6. Landlord’s Counter-Notice
The landlord must serve a counter-notice by the date specified in the notice of claim, which must be no less than two months from the notice of claim.
The counter-notice must state whether or not the Landlord admits your claim and, if not, he must give his reasons for disputing it.
If the Landlord admits your claim he will either accept the price and terms proposed in the notice of claim or propose an alternative price and/or terms.
If no notice in reply is served by the landlord within the required time frame, the terms contained in your notice are deemed to have been accepted and you may apply to the County Court to enforce this right. The application to the County Court must be within six months from the date at which the notice in reply should have been served.

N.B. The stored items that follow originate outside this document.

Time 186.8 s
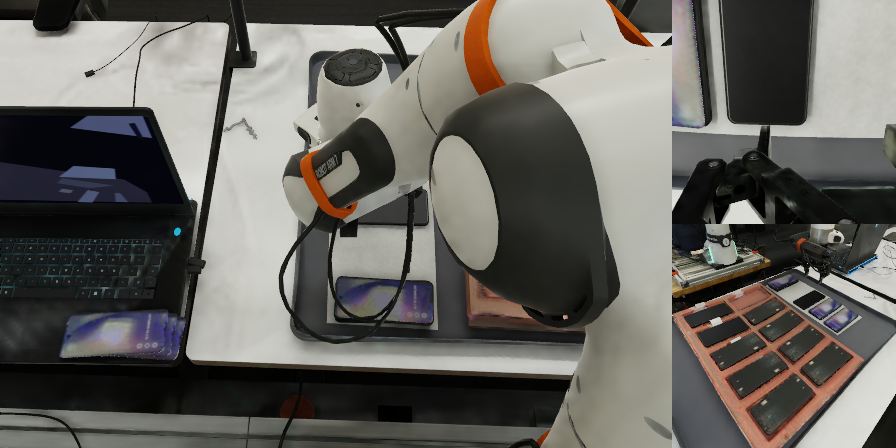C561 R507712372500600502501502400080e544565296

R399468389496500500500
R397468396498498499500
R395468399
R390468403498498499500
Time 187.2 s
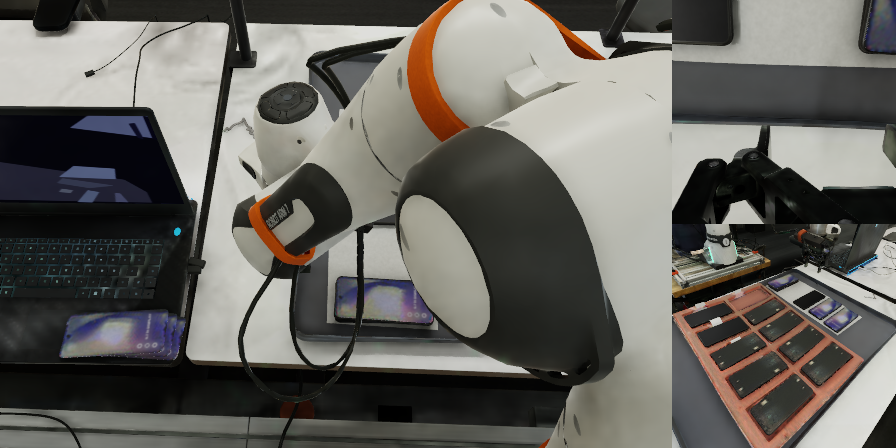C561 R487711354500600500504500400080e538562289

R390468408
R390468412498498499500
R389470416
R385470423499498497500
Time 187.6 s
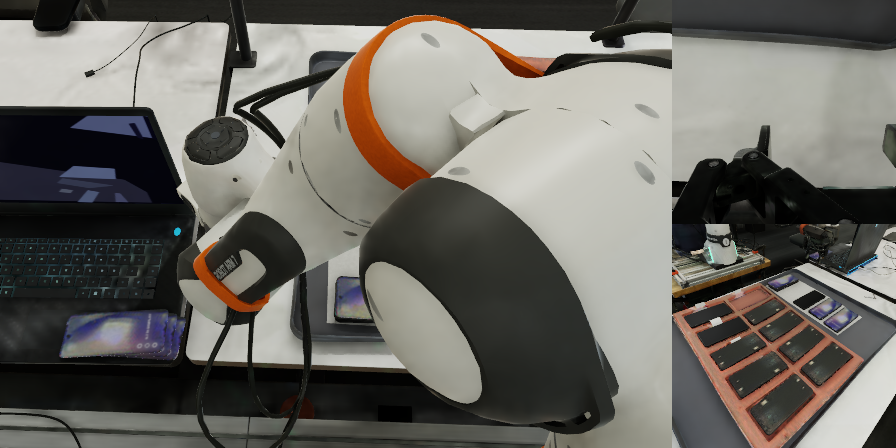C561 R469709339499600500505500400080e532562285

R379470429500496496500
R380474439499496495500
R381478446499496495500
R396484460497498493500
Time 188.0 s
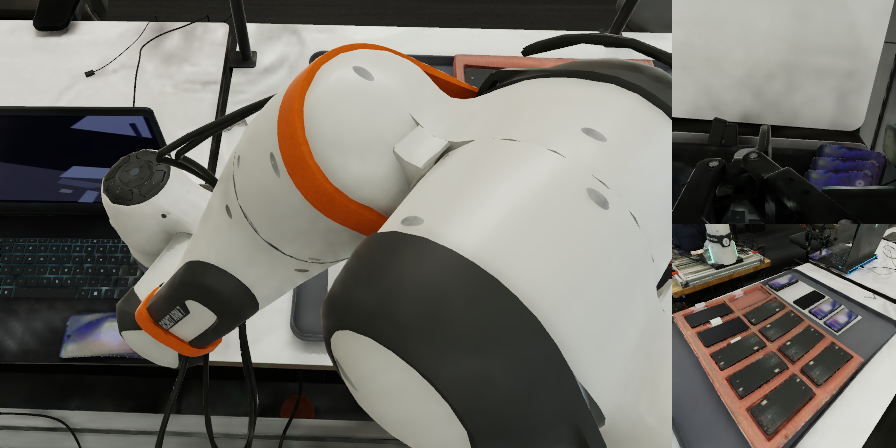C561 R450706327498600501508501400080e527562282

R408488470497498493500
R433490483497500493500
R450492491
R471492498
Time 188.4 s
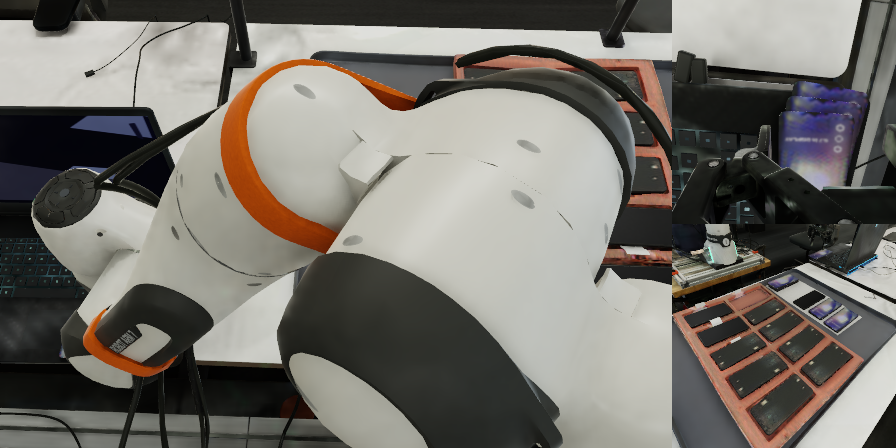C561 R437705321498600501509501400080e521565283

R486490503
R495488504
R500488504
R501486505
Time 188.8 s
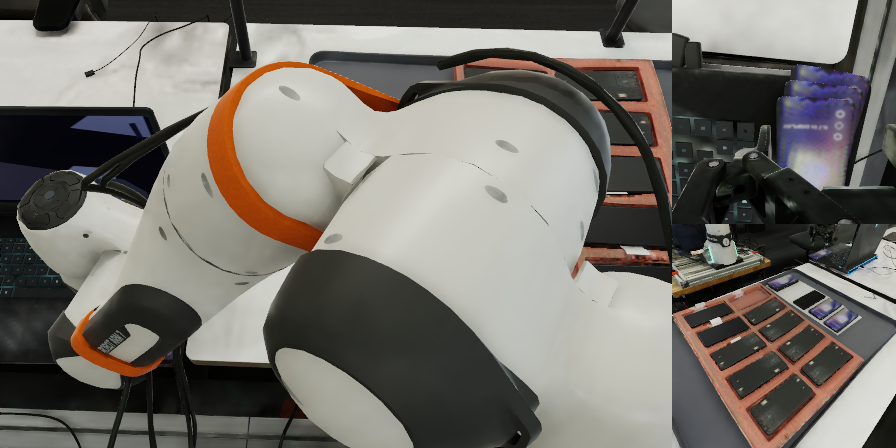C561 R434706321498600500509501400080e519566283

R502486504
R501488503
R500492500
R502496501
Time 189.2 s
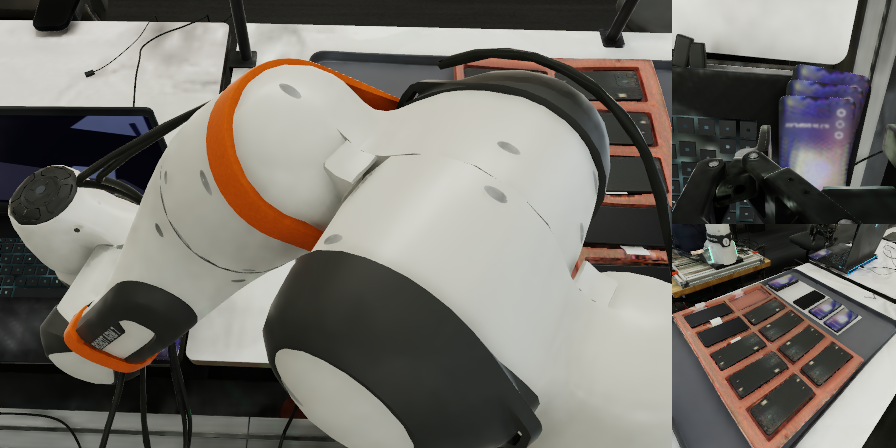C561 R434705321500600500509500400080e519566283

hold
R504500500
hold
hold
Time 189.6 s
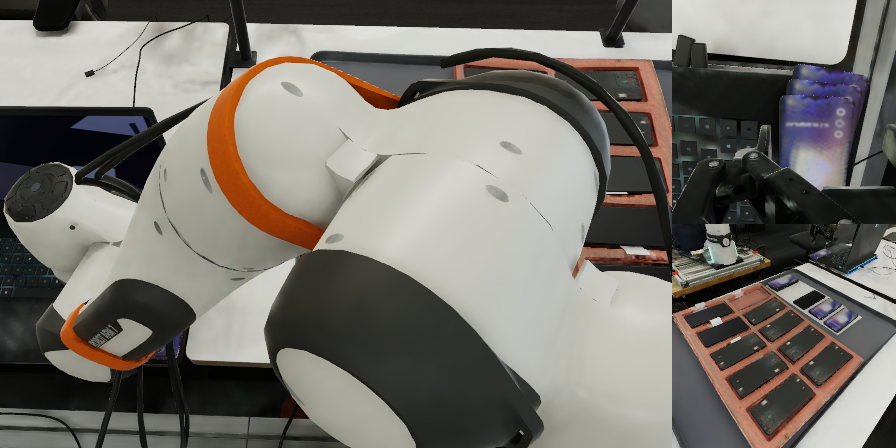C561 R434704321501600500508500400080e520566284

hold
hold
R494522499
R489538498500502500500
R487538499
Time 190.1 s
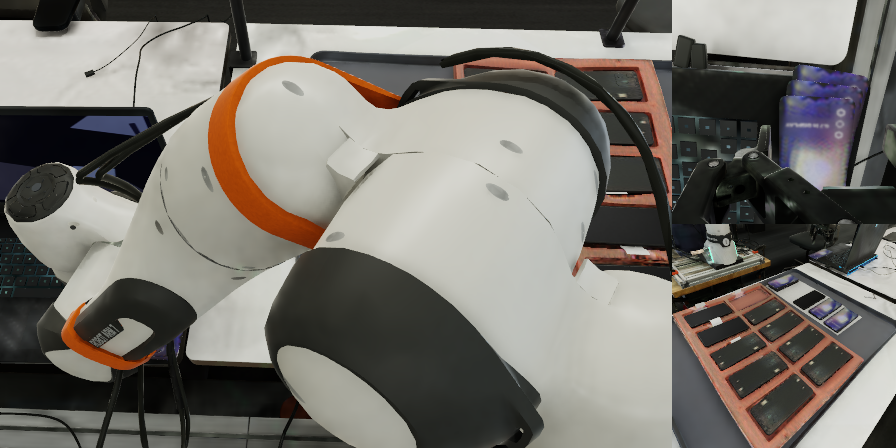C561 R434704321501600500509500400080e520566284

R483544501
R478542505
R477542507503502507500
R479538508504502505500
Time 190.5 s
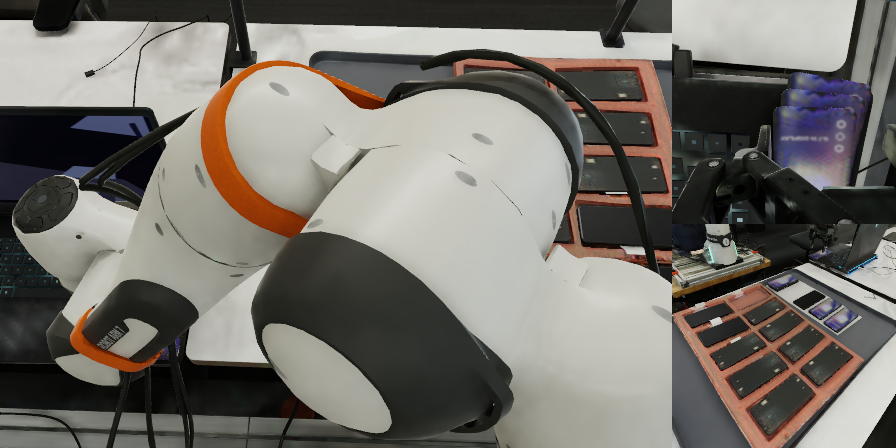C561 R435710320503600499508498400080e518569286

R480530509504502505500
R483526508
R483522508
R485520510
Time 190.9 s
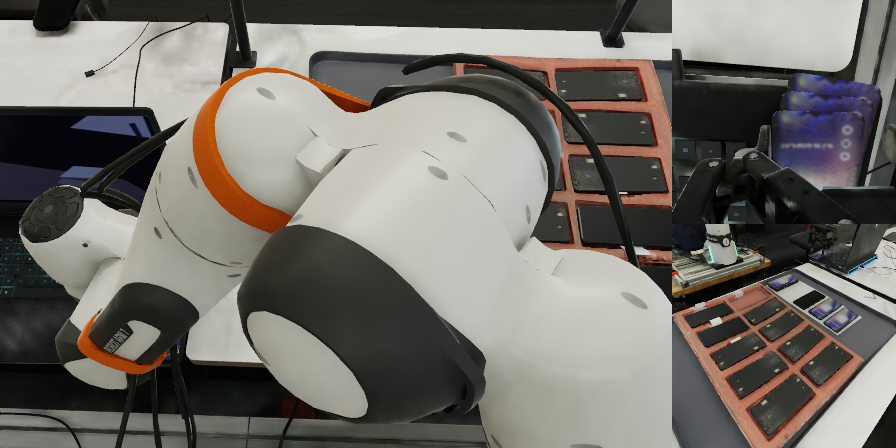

7. After You Receive the Counter Notice
Scenario 1: The Landlord Disputes Your Claim
The grounds for disputing the claim are limited. For example, the Landlord might dispute the claim if:
– the notice is invalid, because it does not contain the correct information.
– the Landlord believes that you do not satisfy the eligibility criteria.
– the Landlord wishes to substantially redevelop the premises in which the flat is contained.
If the claim is not admitted, then you must apply to the court to enforce your claim, assuming that the landlord’s basis of objection is ill founded.
Scenario 2: The Landlord admits your claim but proposes an alternative price and/or alternative terms
If the claim is admitted then the lease extension is governed by statutory conditions.
As discussed above, the Landlord may propose a different Premium based on his valuer’s advice. It will then be necessary to negotiate with the Landlord and reach a compromise.
The Act provides that you new lease will be granted on the following terms:
(i) the rent will be one peppercorn (i.e. no rent).
(ii) the term of your new lease will be the current unexpired term plus 90 years.
(iii) the other terms will be exactly the same, subject to very limited alterations; for example, modifications that might be necessary to remedy a defect in the lease or take alterations to the flat into account. This is where disputes may arise, as the definition of “defect” has been the subject of debate.
If no agreement can be reached with respect to the premium or the terms, then either party may make an application to the Leasehold Valuation Tribunal no sooner than two months after, but within six months of the date of the Counter Notice.
8. Can you withdraw?
At any time before a new lease is entered into in pursuance of the tenant’s notice of claim, you may withdraw the claim by the giving of a notice of withdrawal to every landlord and any third party to the lease.
You will be liable for any costs incurred by the landlord up to the date of the notice of withdrawal.
Once the notice has been withdrawn, no subsequent notice may be served for a period of twelve months.
9. How much will I have to pay to extend my lease?
Your decision to extend the lease may be dependent on how much it will cost. You will be expected to pay the following:
9.1 the purchase price for the freehold (to be determined by a valuer);
9.2 the landlord’s reasonable costs whether or not the matter proceeds to completion, this includes:
9.2.1 legal fees;
9.2.2 valuation fees, but not the landlord’s negotiation costs for agreeing the purchase price; and
9.2.3 your own legal fees; and
9.2.4 your own valuation fees and negotiation fees.
The landlord’s costs payable by you must be reasonable. In the event of a dispute the Leasehold Valuation Tribunal can determine as to whether any element of the landlord’s costs should be included and, if so, what is a reasonable amount.
We will scrutinise carefully any bill submitted by the landlord for payment by you to ensure that any costs relating to negotiations are not included. The Leasehold Valuation Tribunal tends to take a fairly conservative approach to the assessment of costs which is of help to a tenant.